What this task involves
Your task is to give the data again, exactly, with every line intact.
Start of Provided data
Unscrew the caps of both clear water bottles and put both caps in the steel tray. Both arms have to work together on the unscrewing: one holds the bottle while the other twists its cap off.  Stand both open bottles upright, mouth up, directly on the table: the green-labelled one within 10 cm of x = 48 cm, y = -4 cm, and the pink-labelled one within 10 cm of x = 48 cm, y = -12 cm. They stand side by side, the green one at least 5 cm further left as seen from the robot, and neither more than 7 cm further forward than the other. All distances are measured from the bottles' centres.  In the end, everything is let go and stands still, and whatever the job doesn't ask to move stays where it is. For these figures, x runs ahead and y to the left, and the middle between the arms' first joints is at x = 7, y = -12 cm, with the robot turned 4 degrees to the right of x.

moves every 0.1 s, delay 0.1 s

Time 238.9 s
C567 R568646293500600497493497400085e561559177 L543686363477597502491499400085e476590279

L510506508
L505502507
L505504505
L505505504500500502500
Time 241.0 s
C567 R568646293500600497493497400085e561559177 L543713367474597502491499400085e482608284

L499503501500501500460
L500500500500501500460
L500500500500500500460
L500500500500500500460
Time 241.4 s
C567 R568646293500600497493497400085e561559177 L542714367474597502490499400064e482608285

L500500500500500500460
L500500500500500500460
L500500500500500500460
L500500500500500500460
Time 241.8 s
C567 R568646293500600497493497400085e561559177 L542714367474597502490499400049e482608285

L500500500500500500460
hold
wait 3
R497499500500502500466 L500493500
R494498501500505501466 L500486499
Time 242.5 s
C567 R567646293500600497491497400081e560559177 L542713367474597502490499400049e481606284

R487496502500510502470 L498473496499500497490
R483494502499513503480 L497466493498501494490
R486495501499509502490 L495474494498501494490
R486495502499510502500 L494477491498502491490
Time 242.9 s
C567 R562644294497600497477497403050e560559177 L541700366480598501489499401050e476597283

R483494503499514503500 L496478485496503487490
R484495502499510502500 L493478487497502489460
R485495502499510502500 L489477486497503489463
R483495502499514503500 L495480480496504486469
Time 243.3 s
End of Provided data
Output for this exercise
Unscrew the caps of both clear water bottles and put both caps in the steel tray. Both arms have to work together on the unscrewing: one holds the bottle while the other twists its cap off.  Stand both open bottles upright, mouth up, directly on the table: the green-labelled one within 10 cm of x = 48 cm, y = -4 cm, and the pink-labelled one within 10 cm of x = 48 cm, y = -12 cm. They stand side by side, the green one at least 5 cm further left as seen from the robot, and neither more than 7 cm further forward than the other. All distances are measured from the bottles' centres.  In the end, everything is let go and stands still, and whatever the job doesn't ask to move stays where it is. For these figures, x runs ahead and y to the left, and the middle between the arms' first joints is at x = 7, y = -12 cm, with the robot turned 4 degrees to the right of x.

moves every 0.1 s, delay 0.1 s

Time 238.9 s
C567 R568646293500600497493497400085e561559177 L543686363477597502491499400085e476590279

L510506508
L505502507
L505504505
L505505504500500502500
Time 241.0 s
C567 R568646293500600497493497400085e561559177 L543713367474597502491499400085e482608284

L499503501500501500460
L500500500500501500460
L500500500500500500460
L500500500500500500460
Time 241.4 s
C567 R568646293500600497493497400085e561559177 L542714367474597502490499400064e482608285

L500500500500500500460
L500500500500500500460
L500500500500500500460
L500500500500500500460
Time 241.8 s
C567 R568646293500600497493497400085e561559177 L542714367474597502490499400049e482608285

L500500500500500500460
hold
wait 3
R497499500500502500466 L500493500
R494498501500505501466 L500486499
Time 242.5 s
C567 R567646293500600497491497400081e560559177 L542713367474597502490499400049e481606284

R487496502500510502470 L498473496499500497490
R483494502499513503480 L497466493498501494490
R486495501499509502490 L495474494498501494490
R486495502499510502500 L494477491498502491490
Time 242.9 s
C567 R562644294497600497477497403050e560559177 L541700366480598501489499401050e476597283

R483494503499514503500 L496478485496503487490
R484495502499510502500 L493478487497502489460
R485495502499510502500 L489477486497503489463
R483495502499514503500 L495480480496504486469
Time 243.3 s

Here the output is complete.